Using "{" as a standard delimiter allows us to call IMixinElement#getChildren() and fetch information about the "Foo{doo" and "Foo{doo2" keys.

Type inference

DLTK has a language independent engine for building type inference systems. It uses demand-driven analysis with a subgoal pruning algorithm.

The key abstractions used here are:

  • Goal This is an ASTNode in a source file, or an incoming/outcoming data flow, or whatever. Goals are unique. So two objects implementing IGoal that have a common ASTNode object should be equal.
  • Goal evaluator A strategy that knows how to evaluate a goal. While evaluating a goal it may produce helper goals (sub-goals). It may wait for their results and only after that produce its own result.
  • Goal evaluator factory This factory constructs GoalEvaluator objects for the given IGoals.
  • Pruner The pruner is a strategy that is able to cancel some evaluators recognized as unimportant. The pruner is able to implement time limits for evaluations.

// TODO

Launching

Interpreter management

Each interpreter installation in system is stored inside a IInterpreterInstall object. Such object knows interpreter name, executable path, arguments, library paths and also installation type and IInterpreterRunner object. Installation type is represented via IInterpreterInstallType object. Installation type knows about all installations with such type, knows how to fetch default library locations and able to validate installations.

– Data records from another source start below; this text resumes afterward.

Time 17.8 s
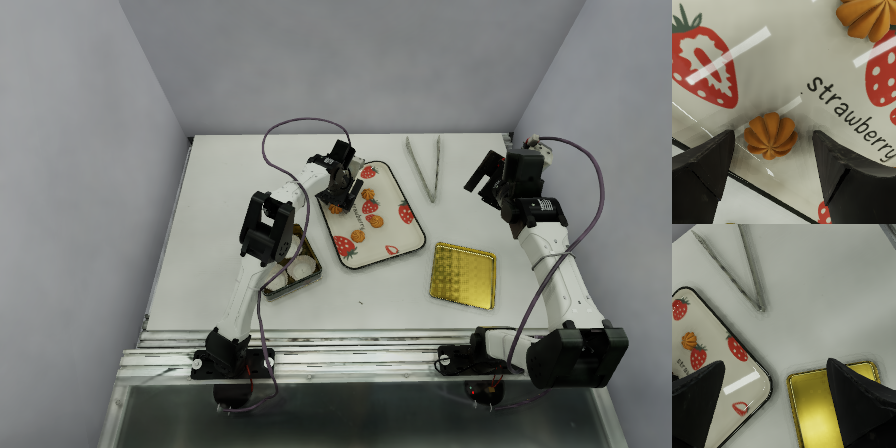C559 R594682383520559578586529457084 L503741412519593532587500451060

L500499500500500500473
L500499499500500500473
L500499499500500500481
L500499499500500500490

For each language, DLTK stores a separate set of IInterpreterInstalls. One of them should be marked as "default".

The key class for accessing installation is a ScriptRuntime.

However, ScriptRuntime allows only to fetch installs, not to modify them. In fact, there is no beautiful way for that. So here we'll describe relatively low-level way to do that.

All information about interpreter installs are stored in plugin preferences in XML format. XML data can be read/created using an InterpreterDefinitionsContainer. This class represent a set of interpreter installs and allows to read them from XML or store to XML.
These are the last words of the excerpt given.